1、NVCC Identification Macro
预定义的宏,并且给出NVCC的版本号
nvcc predefines the following macros:
NVCC
Defined when compiling C/C++/CUDA source files.
CUDACC
Defined when compiling CUDA source files.
CUDACC_RDC
Defined when compiling CUDA sources files in relocatable device code mode (see
NVCC Options for Separate Compilation).
CUDACC_VER_MAJOR
Defined with the major version number of nvcc .
CUDACC_VER_MINOR
Defined with the minor version number of nvcc .
CUDACC_VER_BUILD
Defined with the build version number of nvcc .
CUDACC_VER
Defined with the full version number of nvcc , represented as
CUDACC_VER_MAJOR * 10000 + CUDACC_VER_MINOR * 100 +
CUDACC_VER_BUILD .
#ifdef __NVCC__
#ifdef __CUDACC__
#ifndef __CUDACC_RDC__
std::cout<< "__CUDACC_VER_MAJOR__ " << __CUDACC_VER_MAJOR__ << std::endl;
std::cout<< "__CUDACC_VER_MINOR__ " << __CUDACC_VER_MINOR__ << std::endl;
std::cout<< "__CUDACC_VER_BUILD__ " << __CUDACC_VER_BUILD__ << std::endl;
std::cout<< "__CUDACC_VER__ " << __CUDACC_VER__ << std::endl;
#endif
#endif
#endif
使用这个在我电脑运行结果为
__CUDACC_VER_MAJOR__ 7
__CUDACC_VER_MINOR__ 5
__CUDACC_VER_BUILD__ 17
__CUDACC_VER__ 70517
2、command option types and notation
Each nvcc option has long name and short name, which are interchangeable with each other. Long name with two hyphens while short name with one hyphen.

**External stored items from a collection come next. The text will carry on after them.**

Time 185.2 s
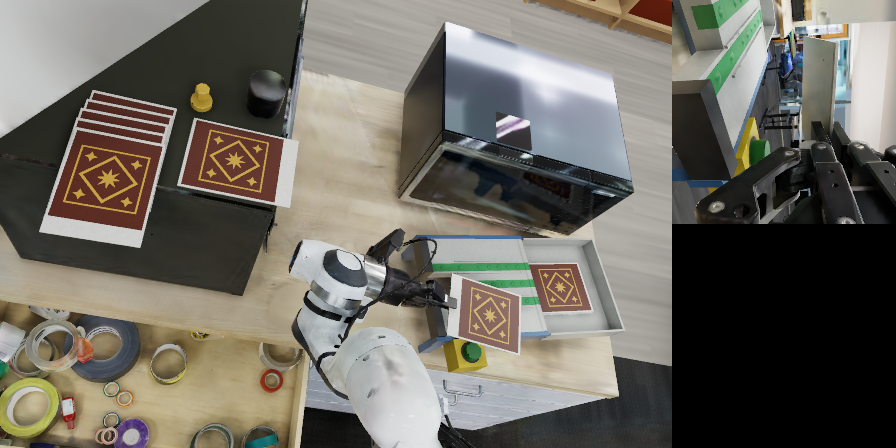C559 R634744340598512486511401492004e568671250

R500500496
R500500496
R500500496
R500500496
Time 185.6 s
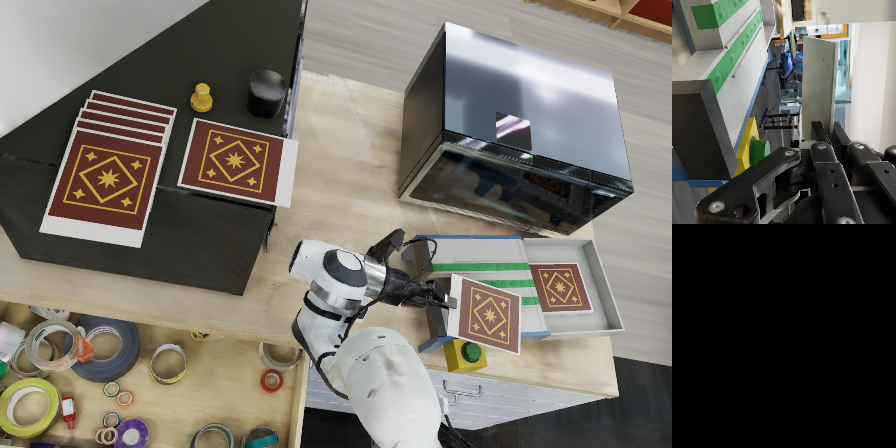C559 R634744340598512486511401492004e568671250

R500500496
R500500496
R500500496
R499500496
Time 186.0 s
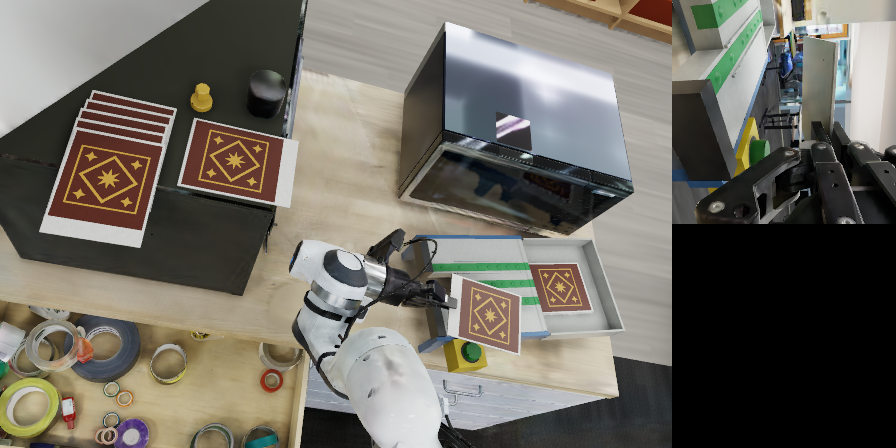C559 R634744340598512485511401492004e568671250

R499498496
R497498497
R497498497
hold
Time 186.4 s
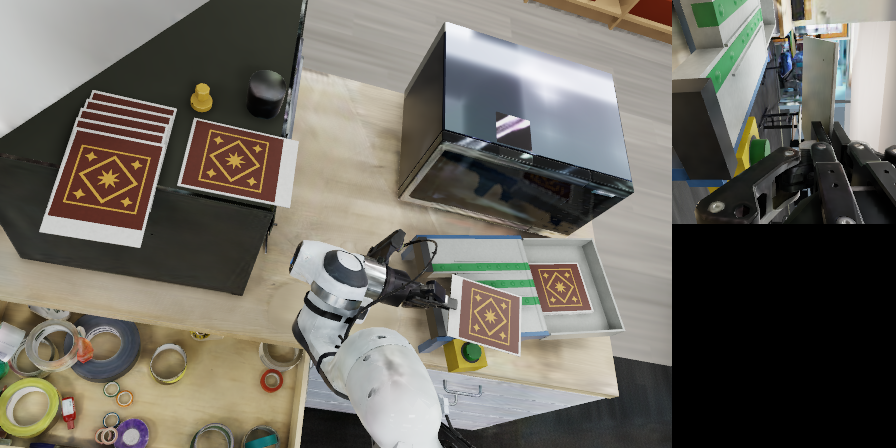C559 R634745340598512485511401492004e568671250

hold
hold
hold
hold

Nvcc have three types command options: boolean options, single value options and list options.
- boolean options do not have argument. They are either specified on a command line or not.
- single value options must be specified at most once.
- list options may be specified more than once.
3、NVCC Options for Separate Compilation
example:
b.h
#define N 8
extern __device__ int g[N];
extern __device__ void bar(void);
b.cu
#include "b.h"
__device__ int g[N];
__device__ void bar (void)
{
g[threadIdx.x]++;
}
c.h
void print_c();
c.cpp
#include "c.h"
#include <iostream>
void print_c(){
std::cout << "temp.app" << std::endl;
}
d.h
int temp ();
d.cu
#include <stdio.h>
#include "b.h"
#include "c.h"
#include "d.h"
__global__ void foo (void) {
__shared__ int a[N];
a[threadIdx.x] = threadIdx.x;
__syncthreads();
g[threadIdx.x] = a[blockDim.x - threadIdx.x - 1];
bar();
}
int temp (void) {
print_c();
unsigned int i;
int *dg, hg[N];
int sum = 0;
foo<<<1, N>>>();
if(cudaGetSymbolAddress((void**)&dg, g)){
printf("couldn't get the symbol addr\n");
return 1;
}
if(cudaMemcpy(hg, dg, N * sizeof(int), cudaMemcpyDeviceToHost)){
printf("couldn't memcpy\n");
return 1;
}
for (i = 0; i < N; i++) {
sum += hg[i];
}
if (sum == 36) {
printf("PASSED\n");
} else {
printf("FAILED (%d)\n", sum);
}
}
e.cpp
#include "d.h"
int main(){
temp ();
}
makefile
all:
nvcc --gpu-architecture=sm_20 --device-c b.cu d.cu
nvcc --gpu-architecture=sm_20 --device-link b.o d.o --output-file link.o
g++ -c c.cpp -o c.o
g++ -c e.cpp -o e.o
g++ c.o e.o b.o link.o d.o -L/usr/local/cuda/lib64 -lcudart